Let us now praise the local sushi joint, the restaurant genre in which Japanese chefs throw away any pretense of authenticity in the name of pleasing Americans. They’re all over Orange County, almost rarely patronized by actual Japanese (who head to Tustin or Costa Mesa for a taste of home), yet always busy because fat-conscious OC still thinks polishing off a hand roll and a cut roll glopped with mayo and teriyaki sauce in one sitting is still healthy.
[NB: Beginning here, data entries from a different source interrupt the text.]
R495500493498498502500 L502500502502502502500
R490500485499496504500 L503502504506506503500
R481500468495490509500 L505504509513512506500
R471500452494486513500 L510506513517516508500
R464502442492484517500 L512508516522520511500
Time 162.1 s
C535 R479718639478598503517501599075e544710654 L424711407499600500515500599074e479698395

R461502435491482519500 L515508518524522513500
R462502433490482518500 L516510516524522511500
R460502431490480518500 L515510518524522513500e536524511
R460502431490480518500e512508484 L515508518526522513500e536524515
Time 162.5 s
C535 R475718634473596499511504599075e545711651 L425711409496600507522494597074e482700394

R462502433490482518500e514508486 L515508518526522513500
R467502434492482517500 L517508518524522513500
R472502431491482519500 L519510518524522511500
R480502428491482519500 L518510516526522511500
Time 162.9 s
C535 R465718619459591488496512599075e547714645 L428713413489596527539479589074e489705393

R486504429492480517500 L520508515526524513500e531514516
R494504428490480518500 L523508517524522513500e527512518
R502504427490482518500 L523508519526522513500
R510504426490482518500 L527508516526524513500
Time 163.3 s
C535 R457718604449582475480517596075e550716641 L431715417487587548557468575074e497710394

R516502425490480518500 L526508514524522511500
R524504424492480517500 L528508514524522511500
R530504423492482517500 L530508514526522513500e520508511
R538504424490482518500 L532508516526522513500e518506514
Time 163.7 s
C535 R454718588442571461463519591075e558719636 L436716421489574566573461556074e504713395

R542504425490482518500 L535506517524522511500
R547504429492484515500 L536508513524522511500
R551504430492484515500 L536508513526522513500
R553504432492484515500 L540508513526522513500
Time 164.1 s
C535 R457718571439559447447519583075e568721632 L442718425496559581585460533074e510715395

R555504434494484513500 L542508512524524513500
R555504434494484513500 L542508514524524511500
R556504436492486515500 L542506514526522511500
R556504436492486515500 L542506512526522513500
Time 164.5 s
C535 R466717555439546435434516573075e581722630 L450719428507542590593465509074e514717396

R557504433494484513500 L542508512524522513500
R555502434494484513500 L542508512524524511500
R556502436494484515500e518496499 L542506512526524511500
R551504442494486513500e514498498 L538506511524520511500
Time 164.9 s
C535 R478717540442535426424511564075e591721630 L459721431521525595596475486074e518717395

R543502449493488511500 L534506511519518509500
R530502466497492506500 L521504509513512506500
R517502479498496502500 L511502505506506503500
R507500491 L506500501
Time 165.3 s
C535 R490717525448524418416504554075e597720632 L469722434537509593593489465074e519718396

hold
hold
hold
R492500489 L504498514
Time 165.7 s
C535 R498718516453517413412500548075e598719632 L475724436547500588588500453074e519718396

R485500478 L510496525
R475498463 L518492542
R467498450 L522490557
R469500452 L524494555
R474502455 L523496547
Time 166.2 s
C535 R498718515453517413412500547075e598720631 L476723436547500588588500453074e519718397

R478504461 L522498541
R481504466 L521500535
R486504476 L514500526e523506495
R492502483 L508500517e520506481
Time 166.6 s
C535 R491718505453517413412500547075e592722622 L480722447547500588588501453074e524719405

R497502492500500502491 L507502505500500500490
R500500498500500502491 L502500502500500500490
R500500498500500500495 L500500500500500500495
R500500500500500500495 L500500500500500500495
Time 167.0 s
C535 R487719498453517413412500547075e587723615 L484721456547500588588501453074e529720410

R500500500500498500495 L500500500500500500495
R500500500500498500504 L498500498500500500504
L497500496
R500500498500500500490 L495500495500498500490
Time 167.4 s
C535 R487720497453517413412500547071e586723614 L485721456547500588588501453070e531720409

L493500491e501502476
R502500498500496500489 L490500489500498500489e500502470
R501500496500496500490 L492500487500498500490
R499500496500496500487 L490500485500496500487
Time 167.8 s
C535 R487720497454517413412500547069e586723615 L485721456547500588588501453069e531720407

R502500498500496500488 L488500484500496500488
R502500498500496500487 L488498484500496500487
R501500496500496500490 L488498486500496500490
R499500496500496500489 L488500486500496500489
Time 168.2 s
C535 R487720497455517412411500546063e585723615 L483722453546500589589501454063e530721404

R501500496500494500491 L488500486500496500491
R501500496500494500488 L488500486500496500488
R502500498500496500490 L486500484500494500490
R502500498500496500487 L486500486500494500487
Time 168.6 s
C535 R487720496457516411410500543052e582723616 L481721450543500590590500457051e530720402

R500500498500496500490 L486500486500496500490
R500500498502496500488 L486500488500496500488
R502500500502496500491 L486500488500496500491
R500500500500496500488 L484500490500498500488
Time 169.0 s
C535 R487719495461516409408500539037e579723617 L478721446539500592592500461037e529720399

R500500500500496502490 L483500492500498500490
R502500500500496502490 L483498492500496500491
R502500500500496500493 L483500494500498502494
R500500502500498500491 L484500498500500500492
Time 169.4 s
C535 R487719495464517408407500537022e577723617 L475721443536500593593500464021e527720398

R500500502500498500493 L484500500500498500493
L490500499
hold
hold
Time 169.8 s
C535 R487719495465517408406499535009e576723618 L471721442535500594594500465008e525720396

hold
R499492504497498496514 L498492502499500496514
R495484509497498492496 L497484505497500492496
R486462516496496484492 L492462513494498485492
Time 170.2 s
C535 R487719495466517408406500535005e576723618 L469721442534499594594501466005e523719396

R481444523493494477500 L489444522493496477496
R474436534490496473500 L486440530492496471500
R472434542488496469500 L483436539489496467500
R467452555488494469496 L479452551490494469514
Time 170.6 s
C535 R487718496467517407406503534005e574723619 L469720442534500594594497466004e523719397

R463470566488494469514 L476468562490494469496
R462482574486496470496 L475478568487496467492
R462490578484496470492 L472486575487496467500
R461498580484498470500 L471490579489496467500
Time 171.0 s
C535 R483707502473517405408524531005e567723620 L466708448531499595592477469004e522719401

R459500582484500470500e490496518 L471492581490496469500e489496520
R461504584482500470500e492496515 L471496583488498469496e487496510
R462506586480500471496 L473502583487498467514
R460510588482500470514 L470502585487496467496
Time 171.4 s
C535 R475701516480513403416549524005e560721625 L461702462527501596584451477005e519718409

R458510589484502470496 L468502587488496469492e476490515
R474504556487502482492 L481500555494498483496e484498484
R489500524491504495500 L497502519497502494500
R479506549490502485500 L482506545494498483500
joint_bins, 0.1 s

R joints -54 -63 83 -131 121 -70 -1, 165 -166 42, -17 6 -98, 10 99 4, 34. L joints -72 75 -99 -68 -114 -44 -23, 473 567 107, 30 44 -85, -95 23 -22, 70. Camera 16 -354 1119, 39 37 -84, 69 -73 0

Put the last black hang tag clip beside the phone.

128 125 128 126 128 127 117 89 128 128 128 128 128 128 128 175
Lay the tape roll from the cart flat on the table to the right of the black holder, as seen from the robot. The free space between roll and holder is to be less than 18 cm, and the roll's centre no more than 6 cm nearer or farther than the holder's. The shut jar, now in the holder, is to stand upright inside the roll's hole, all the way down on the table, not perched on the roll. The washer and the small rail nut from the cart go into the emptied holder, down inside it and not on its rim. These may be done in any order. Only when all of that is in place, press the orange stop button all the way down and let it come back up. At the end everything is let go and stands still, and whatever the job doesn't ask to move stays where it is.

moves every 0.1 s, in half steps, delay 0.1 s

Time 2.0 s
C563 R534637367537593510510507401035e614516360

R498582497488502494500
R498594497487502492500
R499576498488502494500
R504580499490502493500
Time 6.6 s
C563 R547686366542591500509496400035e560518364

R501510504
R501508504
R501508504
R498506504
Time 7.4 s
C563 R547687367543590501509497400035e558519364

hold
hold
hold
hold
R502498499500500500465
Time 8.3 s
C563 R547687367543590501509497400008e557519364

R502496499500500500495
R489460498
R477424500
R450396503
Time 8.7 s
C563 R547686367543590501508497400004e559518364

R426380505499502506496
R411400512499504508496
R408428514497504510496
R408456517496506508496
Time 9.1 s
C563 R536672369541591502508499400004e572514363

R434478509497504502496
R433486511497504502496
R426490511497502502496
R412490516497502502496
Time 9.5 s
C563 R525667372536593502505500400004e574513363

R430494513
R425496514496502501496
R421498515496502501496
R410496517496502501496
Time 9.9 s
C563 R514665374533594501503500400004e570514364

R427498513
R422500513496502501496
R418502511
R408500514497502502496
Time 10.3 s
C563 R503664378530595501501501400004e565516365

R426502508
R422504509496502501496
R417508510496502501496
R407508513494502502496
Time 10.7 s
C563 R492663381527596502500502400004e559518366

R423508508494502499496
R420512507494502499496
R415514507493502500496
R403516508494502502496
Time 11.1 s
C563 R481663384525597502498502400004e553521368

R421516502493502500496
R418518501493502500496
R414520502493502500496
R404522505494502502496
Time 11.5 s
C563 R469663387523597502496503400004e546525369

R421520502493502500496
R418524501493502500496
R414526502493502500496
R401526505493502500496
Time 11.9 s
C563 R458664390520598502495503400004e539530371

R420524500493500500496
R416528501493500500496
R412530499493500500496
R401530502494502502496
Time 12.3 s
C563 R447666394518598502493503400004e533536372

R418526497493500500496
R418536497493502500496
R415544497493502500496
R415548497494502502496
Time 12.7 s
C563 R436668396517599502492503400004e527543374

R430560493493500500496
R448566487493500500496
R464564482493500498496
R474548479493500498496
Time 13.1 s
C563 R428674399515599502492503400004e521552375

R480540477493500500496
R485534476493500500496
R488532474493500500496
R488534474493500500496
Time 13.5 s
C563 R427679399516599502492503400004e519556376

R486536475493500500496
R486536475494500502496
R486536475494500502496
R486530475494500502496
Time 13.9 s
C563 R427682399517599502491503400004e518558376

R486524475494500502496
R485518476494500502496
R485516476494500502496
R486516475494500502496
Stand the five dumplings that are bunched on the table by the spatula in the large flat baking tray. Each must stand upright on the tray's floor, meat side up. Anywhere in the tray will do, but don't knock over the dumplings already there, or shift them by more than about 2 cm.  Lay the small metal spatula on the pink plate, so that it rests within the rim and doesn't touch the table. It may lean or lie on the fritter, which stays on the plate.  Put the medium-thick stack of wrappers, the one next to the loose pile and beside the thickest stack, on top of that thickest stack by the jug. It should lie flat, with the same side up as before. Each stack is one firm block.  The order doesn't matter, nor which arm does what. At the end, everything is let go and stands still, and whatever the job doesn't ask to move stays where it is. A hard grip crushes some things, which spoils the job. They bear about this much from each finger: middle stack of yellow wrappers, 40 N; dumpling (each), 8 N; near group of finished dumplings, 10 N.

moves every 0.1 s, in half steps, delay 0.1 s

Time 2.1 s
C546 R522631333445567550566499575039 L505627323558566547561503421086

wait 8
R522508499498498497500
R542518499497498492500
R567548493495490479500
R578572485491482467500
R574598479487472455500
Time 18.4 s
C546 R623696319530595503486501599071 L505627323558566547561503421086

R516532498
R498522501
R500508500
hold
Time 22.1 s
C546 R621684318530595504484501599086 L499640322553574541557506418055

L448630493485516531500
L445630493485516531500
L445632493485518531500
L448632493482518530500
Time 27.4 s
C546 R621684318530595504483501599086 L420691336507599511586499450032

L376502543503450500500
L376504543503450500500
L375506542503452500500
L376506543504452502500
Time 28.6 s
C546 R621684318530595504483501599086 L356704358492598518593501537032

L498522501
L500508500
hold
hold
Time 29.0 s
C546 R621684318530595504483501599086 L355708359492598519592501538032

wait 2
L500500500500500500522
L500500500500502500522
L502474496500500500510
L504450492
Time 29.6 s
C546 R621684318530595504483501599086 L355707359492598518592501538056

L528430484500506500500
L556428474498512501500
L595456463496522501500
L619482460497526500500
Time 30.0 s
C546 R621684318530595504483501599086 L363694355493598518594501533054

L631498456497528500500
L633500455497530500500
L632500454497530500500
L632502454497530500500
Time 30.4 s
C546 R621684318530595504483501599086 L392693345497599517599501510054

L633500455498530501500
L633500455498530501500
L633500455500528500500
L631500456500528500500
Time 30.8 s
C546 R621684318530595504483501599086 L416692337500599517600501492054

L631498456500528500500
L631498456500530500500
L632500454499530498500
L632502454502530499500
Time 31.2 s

These neighborhood spots are of varying worth and don’t really get customers outside of their neighborhood because everyone has one near where they live. I lost mine years ago, when the chef behind the counter complained that I cussed too much when I talked with friends. But I think I’ve found a new place in Mika Sushi. It’s not a local sushi restaurant, per se: most of its customers come from the nearby CHOC and St. Joseph Hospital, the OCTA, or other office buildings, or they are commuters looking for a quick bite before hopping onto the 5.
But Mika features everything a casual sushi-eater needs: an encyclopedic menu that spans everything from teriyaki bowls to udon to build-your-own bento box combos, plus a jaw-dropping selection of more than 50 sushi rolls. The names alone are worth a visit: explosive (Dynamite, T.N.T.), murderous (both the Tuna Killer and Salmon Killer are just the namesake fish on top of themselves), ethnic (the difference between the Aloha and Hawaiian? The former has fried onions and albacore), descriptive (Hot Night roll has spicy tuna and Sriracha), and just weird (who’s Jessica, and why is her roll a simple shrimp crunch roll with toppings alternating between salmon and tuna?). Honestly, the rolls all taste the same after a while, especially because Mika doesn’t go light with its various sauces. But they’re all good, and simplicity is okay—sometimes, you and your pals don’t want to try some esoteric fish composed with the beauty of a ukiyo-e print.